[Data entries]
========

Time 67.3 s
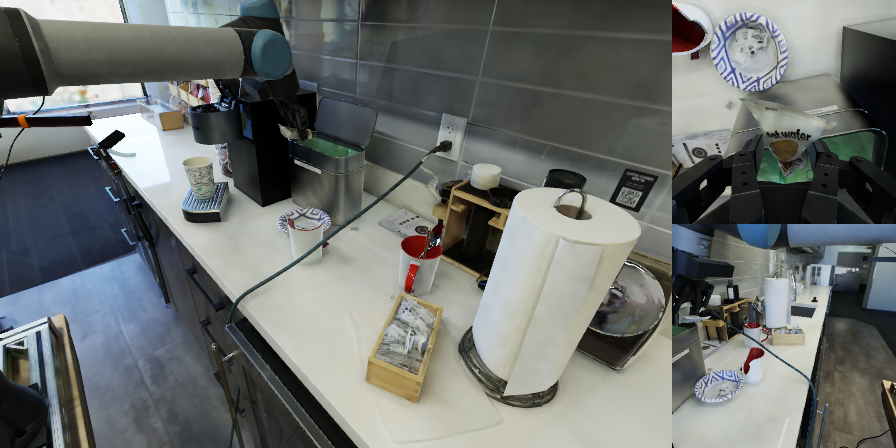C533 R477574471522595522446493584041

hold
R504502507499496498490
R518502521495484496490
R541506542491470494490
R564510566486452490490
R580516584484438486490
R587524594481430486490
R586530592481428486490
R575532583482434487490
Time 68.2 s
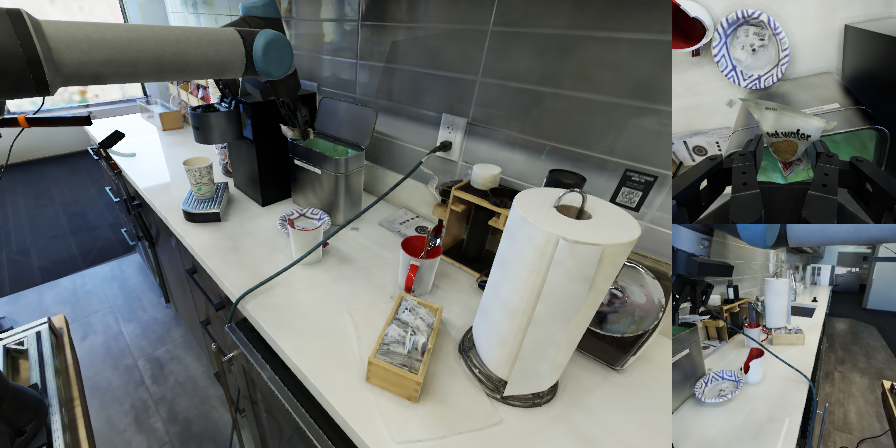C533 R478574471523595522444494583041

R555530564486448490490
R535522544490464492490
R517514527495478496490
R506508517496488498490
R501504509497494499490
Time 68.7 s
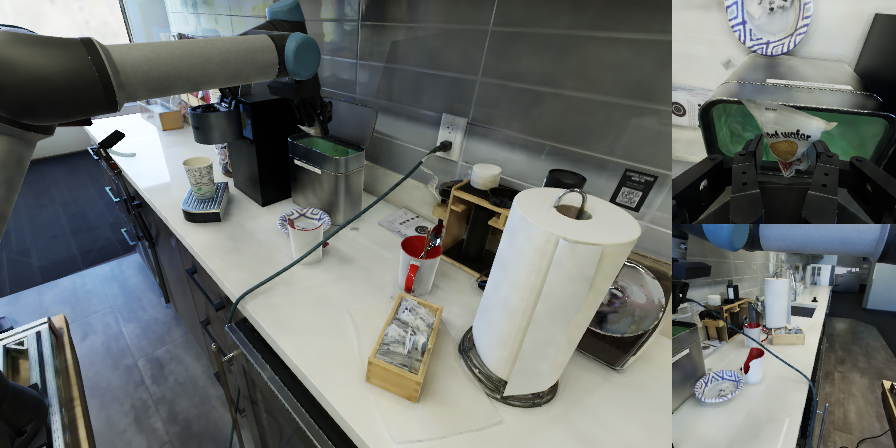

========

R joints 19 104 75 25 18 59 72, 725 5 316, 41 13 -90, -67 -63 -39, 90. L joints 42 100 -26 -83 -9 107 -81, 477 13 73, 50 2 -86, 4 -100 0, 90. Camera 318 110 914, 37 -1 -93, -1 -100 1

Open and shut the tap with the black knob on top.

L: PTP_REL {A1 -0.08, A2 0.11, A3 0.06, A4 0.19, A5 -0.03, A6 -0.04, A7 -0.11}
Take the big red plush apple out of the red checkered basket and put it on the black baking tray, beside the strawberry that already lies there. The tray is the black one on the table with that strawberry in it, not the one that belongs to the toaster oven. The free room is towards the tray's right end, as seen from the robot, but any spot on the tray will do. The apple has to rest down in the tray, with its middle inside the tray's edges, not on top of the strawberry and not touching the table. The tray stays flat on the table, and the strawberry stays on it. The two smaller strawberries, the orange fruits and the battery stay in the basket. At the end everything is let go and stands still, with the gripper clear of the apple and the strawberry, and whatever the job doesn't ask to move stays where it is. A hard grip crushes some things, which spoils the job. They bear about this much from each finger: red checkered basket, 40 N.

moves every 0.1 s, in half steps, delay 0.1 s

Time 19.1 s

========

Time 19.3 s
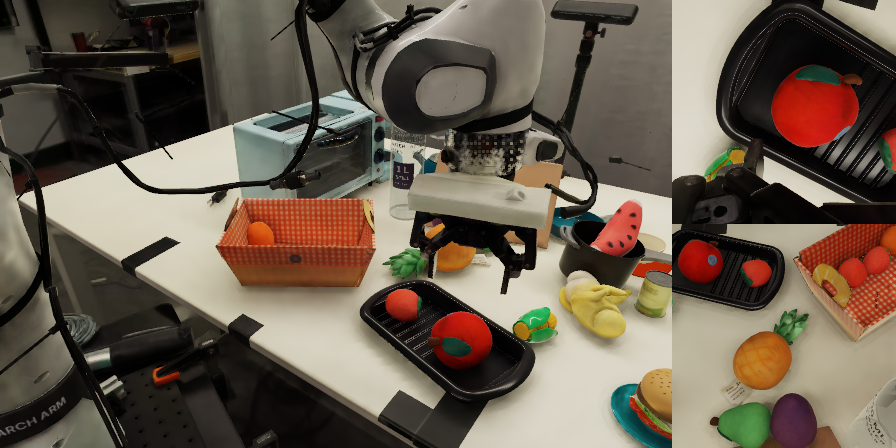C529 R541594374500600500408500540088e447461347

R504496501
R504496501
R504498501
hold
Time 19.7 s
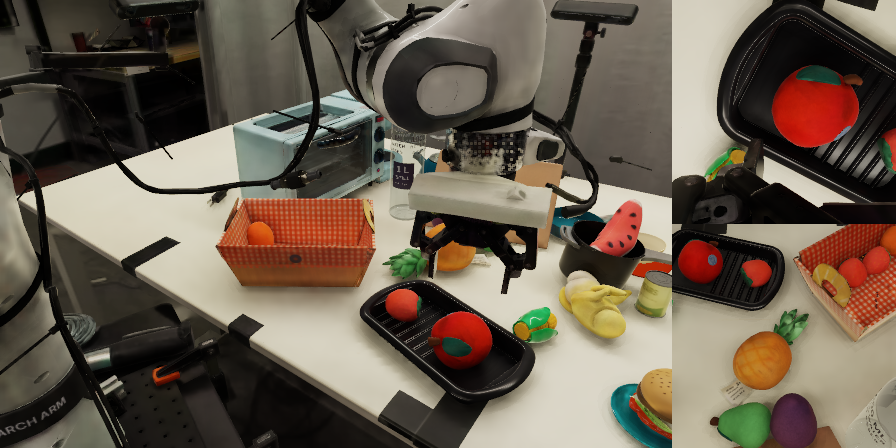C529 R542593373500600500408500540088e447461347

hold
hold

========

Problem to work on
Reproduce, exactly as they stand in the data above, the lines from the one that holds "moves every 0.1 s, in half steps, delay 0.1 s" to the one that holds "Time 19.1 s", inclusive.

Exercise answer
moves every 0.1 s, in half steps, delay 0.1 s

Time 19.1 s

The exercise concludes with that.